Search code examples
pythonpandasmemory

Python - How to utilise more memory


I have a Panads code that runs for over 1hr to be able to churn out the output. When i ran it initially my comp had 16GB of RAM and the task manager showed that around 80% of Memory was being used when the script was running. I just now upgraded my RAM to 64GB. However now when i run the code there is no improvement. The system does not use all the memory available. Right it is showing that memory useage is around 30% and CPU useage is around 10%.

How can i increase the usage of memory to expedite the script execution


Solution

  • It's not so easy to understand how you think that providing more memory will make dataframe operations run faster. If you were at 80% utilisation then it didn't seem to be a barrier.

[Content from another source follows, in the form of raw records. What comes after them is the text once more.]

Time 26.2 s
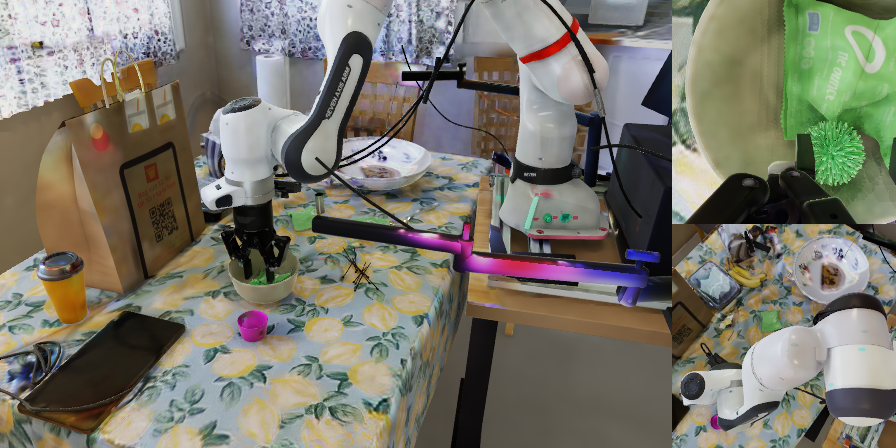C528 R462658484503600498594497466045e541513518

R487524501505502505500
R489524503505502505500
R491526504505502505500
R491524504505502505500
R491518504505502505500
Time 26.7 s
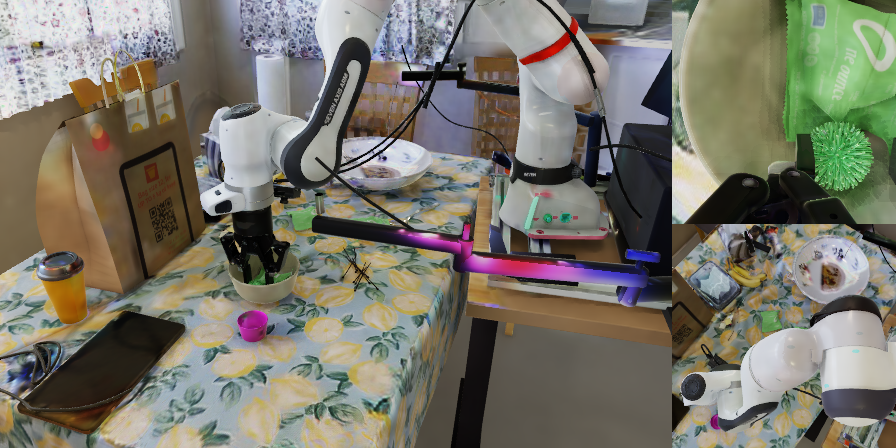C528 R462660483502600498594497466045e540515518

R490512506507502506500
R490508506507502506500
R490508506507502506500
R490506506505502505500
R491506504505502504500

    However, Linux has swap space which could, justifiably, be slowing down the computation. It could be that the OS has decided that it has to start dumping data and then reading it back from disk. I don't think that's the issue here, but you could read that info from something like htop. The fact that upgrading your RAM hasn't changed processing speed doesn't suggest that this was the issue, though.

    RAM is a potential limitation in processing speed, but its increase doesn't directly improve processing speed. How could it? It's the CPU that controls processing speed.

    Your CPU utilisation is low, and that's what affects speed. That's because a lot of processes in pandas are single-threaded. Python has the GIL which will be a real limitation. There are lots of ways of getting around this in compiled extensions (which pandas, and the libraries it's built on, sometimes use) but it's hard to know a priori whether a particular operation you're using actually does this.

    polars seeks to address this in a number of ways. It multi-threaded a lot of its operations (to get around the GIL where pandas doesn't) and it also has "lazy evaluation" which does the opposite of using more RAM by only selecting data that you actually need for your calculation, rather than loading the whole lot up-front.

    None of this information will help you if you designed your code with some pathological loop that completely hamstrings the libraries from the optimisations, but hopefully it gives you some pointers on how to proceed.